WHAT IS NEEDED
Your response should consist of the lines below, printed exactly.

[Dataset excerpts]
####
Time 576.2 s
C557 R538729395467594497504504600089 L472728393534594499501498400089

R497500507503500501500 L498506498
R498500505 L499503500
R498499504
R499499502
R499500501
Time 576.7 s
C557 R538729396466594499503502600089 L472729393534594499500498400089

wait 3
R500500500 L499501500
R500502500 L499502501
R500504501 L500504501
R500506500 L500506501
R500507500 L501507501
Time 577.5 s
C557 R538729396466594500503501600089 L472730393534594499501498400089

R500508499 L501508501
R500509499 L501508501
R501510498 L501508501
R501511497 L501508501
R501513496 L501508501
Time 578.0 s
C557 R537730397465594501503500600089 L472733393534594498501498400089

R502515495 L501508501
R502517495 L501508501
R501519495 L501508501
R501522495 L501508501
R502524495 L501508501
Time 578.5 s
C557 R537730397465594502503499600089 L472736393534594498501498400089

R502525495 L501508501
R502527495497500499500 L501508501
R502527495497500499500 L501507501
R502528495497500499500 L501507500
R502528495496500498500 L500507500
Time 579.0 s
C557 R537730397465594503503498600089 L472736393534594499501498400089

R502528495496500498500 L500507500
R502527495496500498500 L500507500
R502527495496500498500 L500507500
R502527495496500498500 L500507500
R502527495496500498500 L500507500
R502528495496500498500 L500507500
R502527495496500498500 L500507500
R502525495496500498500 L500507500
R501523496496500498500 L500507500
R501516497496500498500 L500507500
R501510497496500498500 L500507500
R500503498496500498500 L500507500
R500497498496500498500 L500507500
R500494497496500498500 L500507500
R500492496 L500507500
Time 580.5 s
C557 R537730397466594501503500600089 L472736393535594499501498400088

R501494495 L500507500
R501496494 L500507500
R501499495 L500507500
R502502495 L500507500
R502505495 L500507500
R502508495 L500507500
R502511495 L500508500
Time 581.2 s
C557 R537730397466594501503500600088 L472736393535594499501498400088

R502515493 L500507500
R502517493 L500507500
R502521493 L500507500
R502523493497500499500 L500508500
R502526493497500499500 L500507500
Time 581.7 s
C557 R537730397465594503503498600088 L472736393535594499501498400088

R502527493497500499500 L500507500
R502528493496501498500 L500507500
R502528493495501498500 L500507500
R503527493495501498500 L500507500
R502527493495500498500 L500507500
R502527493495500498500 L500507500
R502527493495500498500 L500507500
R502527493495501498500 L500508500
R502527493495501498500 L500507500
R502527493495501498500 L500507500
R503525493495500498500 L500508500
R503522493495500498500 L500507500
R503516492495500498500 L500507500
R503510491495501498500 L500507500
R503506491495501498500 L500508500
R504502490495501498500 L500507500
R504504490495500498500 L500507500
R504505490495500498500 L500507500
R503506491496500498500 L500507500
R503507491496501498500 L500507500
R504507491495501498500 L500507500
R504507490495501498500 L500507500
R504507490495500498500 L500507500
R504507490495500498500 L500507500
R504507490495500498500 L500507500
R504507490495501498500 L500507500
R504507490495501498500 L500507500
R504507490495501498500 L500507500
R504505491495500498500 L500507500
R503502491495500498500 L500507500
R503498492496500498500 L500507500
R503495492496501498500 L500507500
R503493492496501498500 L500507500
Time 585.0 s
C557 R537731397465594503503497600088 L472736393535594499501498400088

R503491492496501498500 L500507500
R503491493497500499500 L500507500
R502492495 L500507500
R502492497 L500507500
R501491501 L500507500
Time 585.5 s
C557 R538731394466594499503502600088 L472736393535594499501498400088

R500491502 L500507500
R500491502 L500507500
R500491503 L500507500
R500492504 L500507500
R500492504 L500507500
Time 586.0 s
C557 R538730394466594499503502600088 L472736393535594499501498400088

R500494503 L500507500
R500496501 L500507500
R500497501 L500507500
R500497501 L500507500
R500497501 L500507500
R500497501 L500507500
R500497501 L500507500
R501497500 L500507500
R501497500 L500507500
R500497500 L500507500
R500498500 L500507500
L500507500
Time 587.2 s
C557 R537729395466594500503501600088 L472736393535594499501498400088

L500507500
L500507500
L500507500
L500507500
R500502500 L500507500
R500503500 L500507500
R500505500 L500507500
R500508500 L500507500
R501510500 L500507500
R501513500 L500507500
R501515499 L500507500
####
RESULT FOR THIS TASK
Time 576.2 s
C557 R538729395467594497504504600089 L472728393534594499501498400089

R497500507503500501500 L498506498
R498500505 L499503500
R498499504
R499499502
R499500501
Time 576.7 s
C557 R538729396466594499503502600089 L472729393534594499500498400089

wait 3
R500500500 L499501500
R500502500 L499502501
R500504501 L500504501
R500506500 L500506501
R500507500 L501507501
Time 577.5 s
C557 R538729396466594500503501600089 L472730393534594499501498400089

R500508499 L501508501
R500509499 L501508501
R501510498 L501508501
R501511497 L501508501
R501513496 L501508501
Time 578.0 s
C557 R537730397465594501503500600089 L472733393534594498501498400089

R502515495 L501508501
R502517495 L501508501
R501519495 L501508501
R501522495 L501508501
R502524495 L501508501
Time 578.5 s
C557 R537730397465594502503499600089 L472736393534594498501498400089

R502525495 L501508501
R502527495497500499500 L501508501
R502527495497500499500 L501507501
R502528495497500499500 L501507500
R502528495496500498500 L500507500
Time 579.0 s
C557 R537730397465594503503498600089 L472736393534594499501498400089

R502528495496500498500 L500507500
R502527495496500498500 L500507500
R502527495496500498500 L500507500
R502527495496500498500 L500507500
R502527495496500498500 L500507500
R502528495496500498500 L500507500
R502527495496500498500 L500507500
R502525495496500498500 L500507500
R501523496496500498500 L500507500
R501516497496500498500 L500507500
R501510497496500498500 L500507500
R500503498496500498500 L500507500
R500497498496500498500 L500507500
R500494497496500498500 L500507500
R500492496 L500507500
Time 580.5 s
C557 R537730397466594501503500600089 L472736393535594499501498400088

R501494495 L500507500
R501496494 L500507500
R501499495 L500507500
R502502495 L500507500
R502505495 L500507500
R502508495 L500507500
R502511495 L500508500
Time 581.2 s
C557 R537730397466594501503500600088 L472736393535594499501498400088

R502515493 L500507500
R502517493 L500507500
R502521493 L500507500
R502523493497500499500 L500508500
R502526493497500499500 L500507500
Time 581.7 s
C557 R537730397465594503503498600088 L472736393535594499501498400088

R502527493497500499500 L500507500
R502528493496501498500 L500507500
R502528493495501498500 L500507500
R503527493495501498500 L500507500
R502527493495500498500 L500507500
R502527493495500498500 L500507500
R502527493495500498500 L500507500
R502527493495501498500 L500508500
R502527493495501498500 L500507500
R502527493495501498500 L500507500
R503525493495500498500 L500508500
R503522493495500498500 L500507500
R503516492495500498500 L500507500
R503510491495501498500 L500507500
R503506491495501498500 L500508500
R504502490495501498500 L500507500
R504504490495500498500 L500507500
R504505490495500498500 L500507500
R503506491496500498500 L500507500
R503507491496501498500 L500507500
R504507491495501498500 L500507500
R504507490495501498500 L500507500
R504507490495500498500 L500507500
R504507490495500498500 L500507500
R504507490495500498500 L500507500
R504507490495501498500 L500507500
R504507490495501498500 L500507500
R504507490495501498500 L500507500
R504505491495500498500 L500507500
R503502491495500498500 L500507500
R503498492496500498500 L500507500
R503495492496501498500 L500507500
R503493492496501498500 L500507500
Time 585.0 s
C557 R537731397465594503503497600088 L472736393535594499501498400088

R503491492496501498500 L500507500
R503491493497500499500 L500507500
R502492495 L500507500
R502492497 L500507500
R501491501 L500507500
Time 585.5 s
C557 R538731394466594499503502600088 L472736393535594499501498400088

R500491502 L500507500
R500491502 L500507500
R500491503 L500507500
R500492504 L500507500
R500492504 L500507500
Time 586.0 s
C557 R538730394466594499503502600088 L472736393535594499501498400088

R500494503 L500507500
R500496501 L500507500
R500497501 L500507500
R500497501 L500507500
R500497501 L500507500
R500497501 L500507500
R500497501 L500507500
R501497500 L500507500
R501497500 L500507500
R500497500 L500507500
R500498500 L500507500
L500507500
Time 587.2 s
C557 R537729395466594500503501600088 L472736393535594499501498400088

L500507500
L500507500
L500507500
L500507500
R500502500 L500507500
R500503500 L500507500
R500505500 L500507500
R500508500 L500507500
R501510500 L500507500
R501513500 L500507500
R501515499 L500507500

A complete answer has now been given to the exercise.